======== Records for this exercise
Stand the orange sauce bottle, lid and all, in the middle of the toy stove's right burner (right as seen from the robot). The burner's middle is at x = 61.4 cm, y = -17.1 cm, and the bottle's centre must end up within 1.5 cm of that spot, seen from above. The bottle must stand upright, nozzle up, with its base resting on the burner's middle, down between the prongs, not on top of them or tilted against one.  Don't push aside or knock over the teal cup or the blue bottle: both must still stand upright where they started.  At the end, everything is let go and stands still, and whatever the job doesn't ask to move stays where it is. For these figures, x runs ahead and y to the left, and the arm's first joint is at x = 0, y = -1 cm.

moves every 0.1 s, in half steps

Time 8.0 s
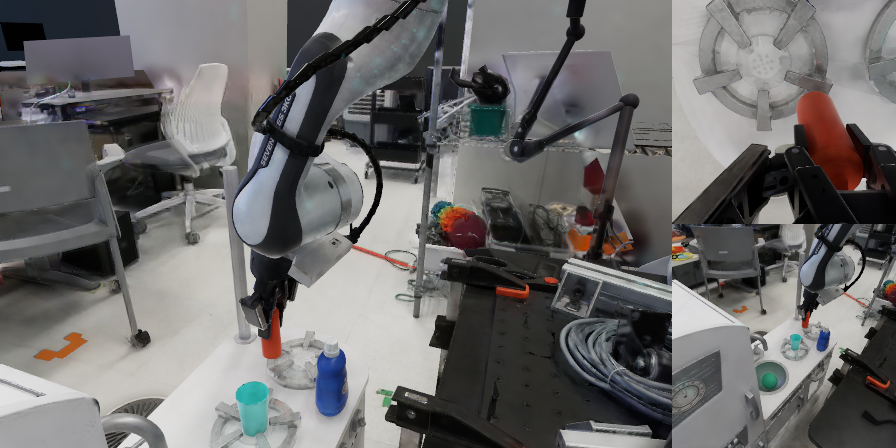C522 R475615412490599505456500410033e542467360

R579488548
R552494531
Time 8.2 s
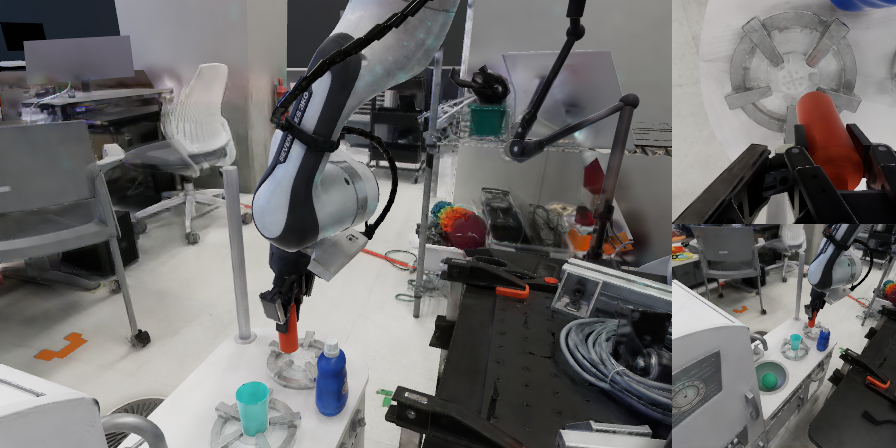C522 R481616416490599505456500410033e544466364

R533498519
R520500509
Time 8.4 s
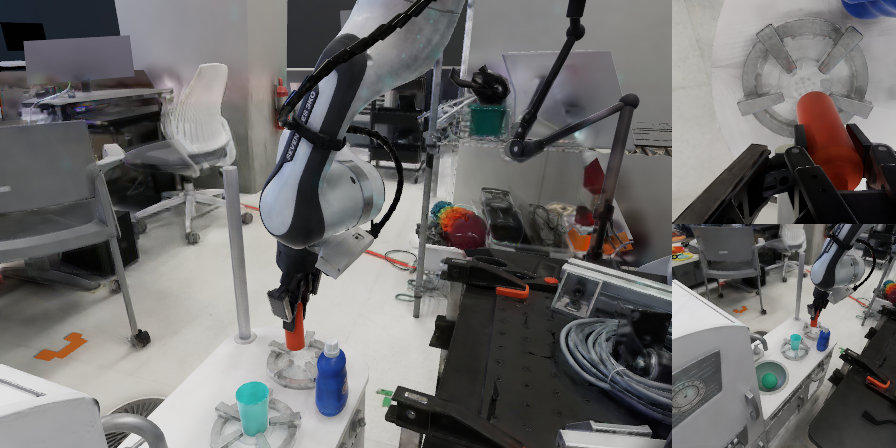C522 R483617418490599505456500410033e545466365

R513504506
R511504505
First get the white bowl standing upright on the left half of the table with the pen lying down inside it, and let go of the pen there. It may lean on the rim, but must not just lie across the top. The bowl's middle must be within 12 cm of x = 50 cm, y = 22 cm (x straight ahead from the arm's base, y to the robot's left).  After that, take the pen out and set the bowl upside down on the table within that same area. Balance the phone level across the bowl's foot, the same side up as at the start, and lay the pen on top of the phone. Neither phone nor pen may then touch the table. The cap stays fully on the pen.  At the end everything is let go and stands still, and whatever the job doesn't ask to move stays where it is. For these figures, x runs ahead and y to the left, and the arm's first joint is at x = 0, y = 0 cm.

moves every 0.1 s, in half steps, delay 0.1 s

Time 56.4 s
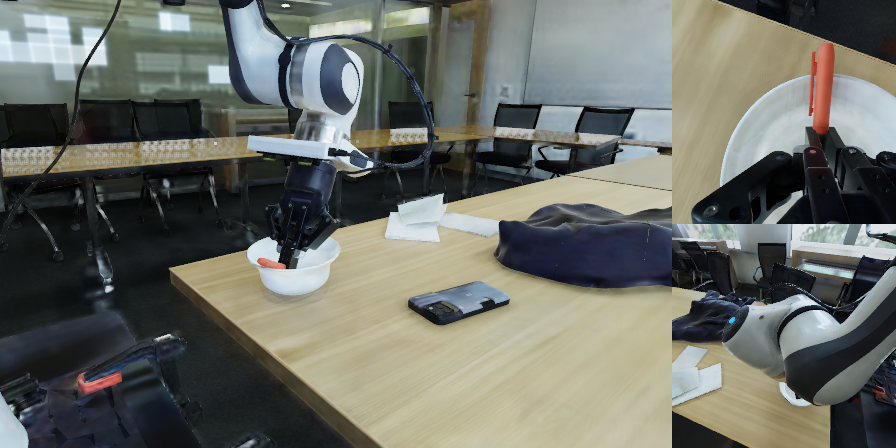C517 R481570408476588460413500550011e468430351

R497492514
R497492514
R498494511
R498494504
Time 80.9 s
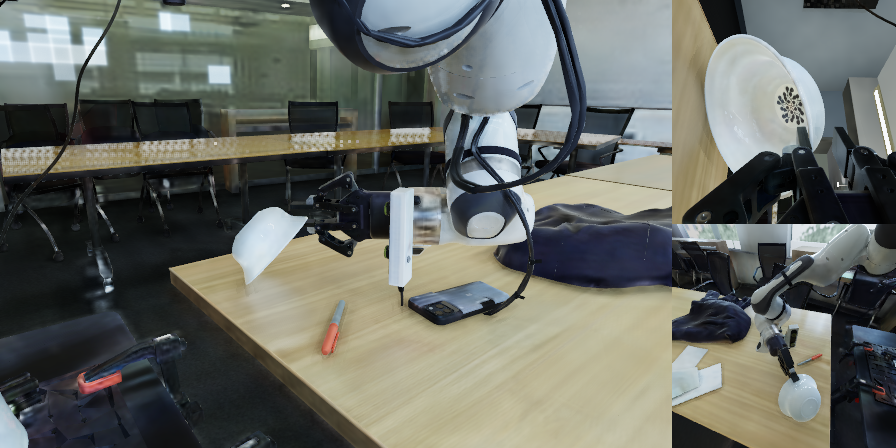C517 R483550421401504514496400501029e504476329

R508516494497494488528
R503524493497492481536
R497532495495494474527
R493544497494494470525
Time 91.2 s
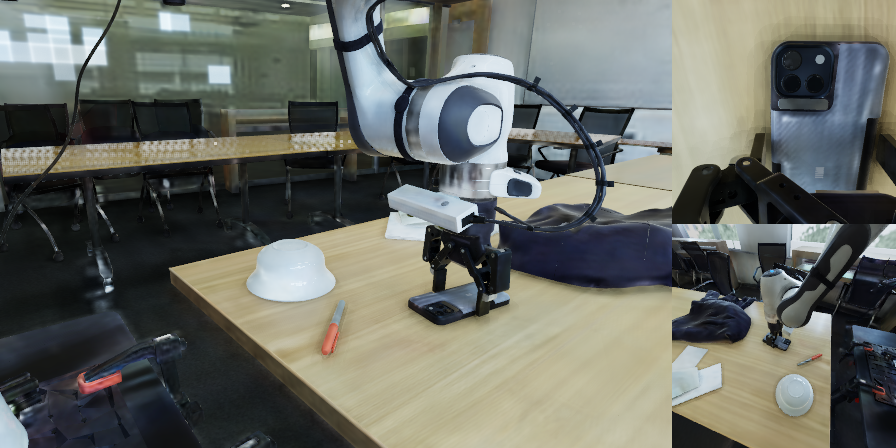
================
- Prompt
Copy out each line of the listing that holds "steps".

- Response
moves every 0.1 s, in half steps
moves every 0.1 s, in half steps, delay 0.1 s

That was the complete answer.